Ingredients for 2 servings:
- 300 g minced meat, mixed
- 1 roll from the day before
- 1 egg(s)
- salt and pepper
- 1 tbsp parsley
- 1 small onion(s)
- 1 tsp mustard
- 1 pinch of thyme
- 50 g butter, soft
- 1 garlic clove(s)
- 1 tbsp parsley, finely chopped
- 1 tbsp dill, finely chopped
- 1 tsp lemon juice
Instructions
Working time approx. 30 minutes; Rest time approx. 15 minutes; Cooking/baking time approx. 20 minutes; Total time approx. 1 hour 5 minutes
Very juicy and aromatic.
Soak the bread roll in water and squeeze out any excess water. Fry the onion in a pan until translucent.

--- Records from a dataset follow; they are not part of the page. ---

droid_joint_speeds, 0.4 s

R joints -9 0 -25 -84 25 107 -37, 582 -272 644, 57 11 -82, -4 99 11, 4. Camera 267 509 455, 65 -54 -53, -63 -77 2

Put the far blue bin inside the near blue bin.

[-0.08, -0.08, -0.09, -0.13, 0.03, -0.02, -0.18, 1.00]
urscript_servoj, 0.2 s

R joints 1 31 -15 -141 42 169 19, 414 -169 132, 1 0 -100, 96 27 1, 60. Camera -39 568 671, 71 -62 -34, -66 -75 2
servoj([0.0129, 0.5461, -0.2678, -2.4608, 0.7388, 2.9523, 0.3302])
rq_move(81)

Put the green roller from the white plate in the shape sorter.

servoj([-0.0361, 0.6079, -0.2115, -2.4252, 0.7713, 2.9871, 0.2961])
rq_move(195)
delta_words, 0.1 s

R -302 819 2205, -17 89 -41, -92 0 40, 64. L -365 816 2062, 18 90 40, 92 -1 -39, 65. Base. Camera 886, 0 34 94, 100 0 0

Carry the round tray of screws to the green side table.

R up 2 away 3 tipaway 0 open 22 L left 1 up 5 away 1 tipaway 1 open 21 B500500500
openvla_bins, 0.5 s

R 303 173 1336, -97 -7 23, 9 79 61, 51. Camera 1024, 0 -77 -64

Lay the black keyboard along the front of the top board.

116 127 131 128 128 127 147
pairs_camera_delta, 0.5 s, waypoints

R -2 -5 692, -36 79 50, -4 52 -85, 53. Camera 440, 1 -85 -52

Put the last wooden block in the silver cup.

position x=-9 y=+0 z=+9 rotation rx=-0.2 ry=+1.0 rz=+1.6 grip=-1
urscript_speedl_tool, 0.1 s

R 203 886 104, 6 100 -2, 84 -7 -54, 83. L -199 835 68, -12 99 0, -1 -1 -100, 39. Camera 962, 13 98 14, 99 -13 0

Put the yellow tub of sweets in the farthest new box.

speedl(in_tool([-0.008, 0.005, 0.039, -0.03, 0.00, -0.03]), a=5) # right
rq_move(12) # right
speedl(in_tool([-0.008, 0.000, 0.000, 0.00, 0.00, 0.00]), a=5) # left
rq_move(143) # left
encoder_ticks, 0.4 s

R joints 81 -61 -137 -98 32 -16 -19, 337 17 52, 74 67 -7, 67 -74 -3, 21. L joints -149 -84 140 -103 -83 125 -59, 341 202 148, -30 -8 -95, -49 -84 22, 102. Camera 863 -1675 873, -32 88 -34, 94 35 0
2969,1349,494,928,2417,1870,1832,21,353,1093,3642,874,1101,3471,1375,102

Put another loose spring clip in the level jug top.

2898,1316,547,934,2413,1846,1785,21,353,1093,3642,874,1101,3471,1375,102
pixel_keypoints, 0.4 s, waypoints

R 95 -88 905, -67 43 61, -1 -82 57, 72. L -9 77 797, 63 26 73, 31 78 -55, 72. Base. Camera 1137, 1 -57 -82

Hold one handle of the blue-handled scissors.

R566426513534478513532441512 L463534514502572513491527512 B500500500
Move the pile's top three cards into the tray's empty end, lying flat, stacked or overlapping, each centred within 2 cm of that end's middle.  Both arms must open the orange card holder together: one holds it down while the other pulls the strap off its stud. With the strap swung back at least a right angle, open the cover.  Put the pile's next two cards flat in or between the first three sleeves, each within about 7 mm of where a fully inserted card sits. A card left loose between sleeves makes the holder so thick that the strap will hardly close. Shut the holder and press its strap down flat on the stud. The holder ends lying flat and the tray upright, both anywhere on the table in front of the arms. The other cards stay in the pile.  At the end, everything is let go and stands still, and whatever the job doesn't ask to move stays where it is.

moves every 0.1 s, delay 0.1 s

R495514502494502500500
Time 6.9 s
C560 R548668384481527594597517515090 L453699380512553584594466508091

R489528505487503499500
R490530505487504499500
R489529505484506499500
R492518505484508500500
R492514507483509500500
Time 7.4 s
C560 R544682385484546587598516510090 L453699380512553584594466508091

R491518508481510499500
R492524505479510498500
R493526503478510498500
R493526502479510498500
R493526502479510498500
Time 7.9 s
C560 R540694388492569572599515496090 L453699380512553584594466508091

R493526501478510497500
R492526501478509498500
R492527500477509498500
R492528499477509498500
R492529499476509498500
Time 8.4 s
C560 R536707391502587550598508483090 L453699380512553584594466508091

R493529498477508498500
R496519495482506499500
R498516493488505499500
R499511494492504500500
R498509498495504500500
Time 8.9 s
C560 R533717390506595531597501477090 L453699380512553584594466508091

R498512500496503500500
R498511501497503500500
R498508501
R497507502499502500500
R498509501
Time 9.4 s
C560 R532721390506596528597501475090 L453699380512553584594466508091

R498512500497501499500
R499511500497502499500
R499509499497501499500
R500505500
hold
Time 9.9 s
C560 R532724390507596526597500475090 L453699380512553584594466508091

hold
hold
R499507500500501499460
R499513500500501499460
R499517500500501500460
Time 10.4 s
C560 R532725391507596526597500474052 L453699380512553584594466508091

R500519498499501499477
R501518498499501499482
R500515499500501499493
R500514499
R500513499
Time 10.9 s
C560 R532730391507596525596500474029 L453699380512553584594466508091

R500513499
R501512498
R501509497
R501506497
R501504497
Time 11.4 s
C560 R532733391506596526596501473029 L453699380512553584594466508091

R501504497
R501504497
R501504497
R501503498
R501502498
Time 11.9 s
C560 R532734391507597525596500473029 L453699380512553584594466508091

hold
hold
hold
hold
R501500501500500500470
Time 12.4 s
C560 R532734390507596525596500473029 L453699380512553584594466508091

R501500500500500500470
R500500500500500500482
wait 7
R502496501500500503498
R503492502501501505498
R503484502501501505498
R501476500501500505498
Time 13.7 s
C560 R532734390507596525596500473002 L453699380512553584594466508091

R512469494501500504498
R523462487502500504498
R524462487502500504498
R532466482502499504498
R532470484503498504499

Mix with the minced meat, egg, mustard, parsley, thyme, and bread roll, and season with salt and pepper. Place the meat mixture in the refrigerator for 15 minutes. Cream the butter until fluffy. Finely chop the garlic, add it to the butter along with the lemon juice and herbs, and stir in. Season with salt and place in the refrigerator. Preheat the oven to 180°C top/bottom heat (160°C fan-assisted oven). Remove the meat mixture from the refrigerator and, with wet hands, form it into meatballs. Heat oil in a pan and fry the meatballs for 1-2 minutes on each side until browned. Place the meatballs on a steel plate or in a baking dish. Tear open the top slightly and fill with herb butter. Place in the oven and bake for about 20 minutes.